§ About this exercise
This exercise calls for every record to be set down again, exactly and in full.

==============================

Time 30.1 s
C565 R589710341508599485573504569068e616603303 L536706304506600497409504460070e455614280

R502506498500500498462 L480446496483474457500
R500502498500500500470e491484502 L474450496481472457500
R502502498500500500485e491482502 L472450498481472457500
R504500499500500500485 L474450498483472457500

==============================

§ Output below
Time 30.1 s
C565 R589710341508599485573504569068e616603303 L536706304506600497409504460070e455614280

R502506498500500498462 L480446496483474457500
R500502498500500500470e491484502 L474450496481472457500
R502502498500500500485e491482502 L472450498481472457500
R504500499500500500485 L474450498483472457500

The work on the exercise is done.